8. The comprehensive evaluation method for crew members based on big data according to claim 1, characterized in that, The process of verifying and evaluating data through anomaly detection algorithms, identifying abnormal fluctuations, acquisition errors, and weight biases, tracing the source of anomalies, re-acquiring data, adjusting parameters, or correcting weights for secondary calculations specifically includes: Anomaly detection algorithms are used to verify the data and intermediate results during the evaluation process, and to identify abnormal evaluation results caused by abnormal fluctuations in data, data acquisition errors, and weight allocation deviations. For detected anomalies, trace the corresponding data source and processing steps, and perform secondary calculations by re-collecting data, adjusting preprocessing parameters, or correcting weighting coefficients; Industry benchmarks and the average evaluation of crew members in the same position are used as references to correct for deviations in the preliminary evaluation results.

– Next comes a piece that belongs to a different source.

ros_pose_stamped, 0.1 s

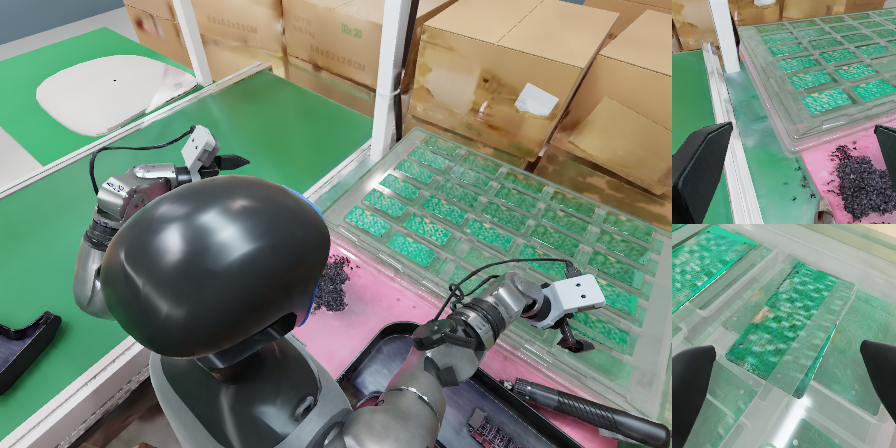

9. The comprehensive evaluation method for crew members based on big data according to claim 1, characterized in that, The process of outputting evaluation results in the form of tiered reports, generating personalized improvement suggestions for weak indicators, and regularly updating evaluation results through a dynamic update mechanism, including adjusting indicators and weights, specifically includes: The revised comprehensive evaluation results of the crew members will be output in the form of a graded report, which will clearly indicate the crew member's evaluation level, performance ranking in each dimension, strength indicators and weakness indicators. Personalized improvement suggestions are generated for the weaker indicators, a dynamic update mechanism for evaluation results is established, new data is collected regularly, the evaluation results are iteratively updated, and the evaluation indicator system and weight coefficients are adjusted according to shipping needs.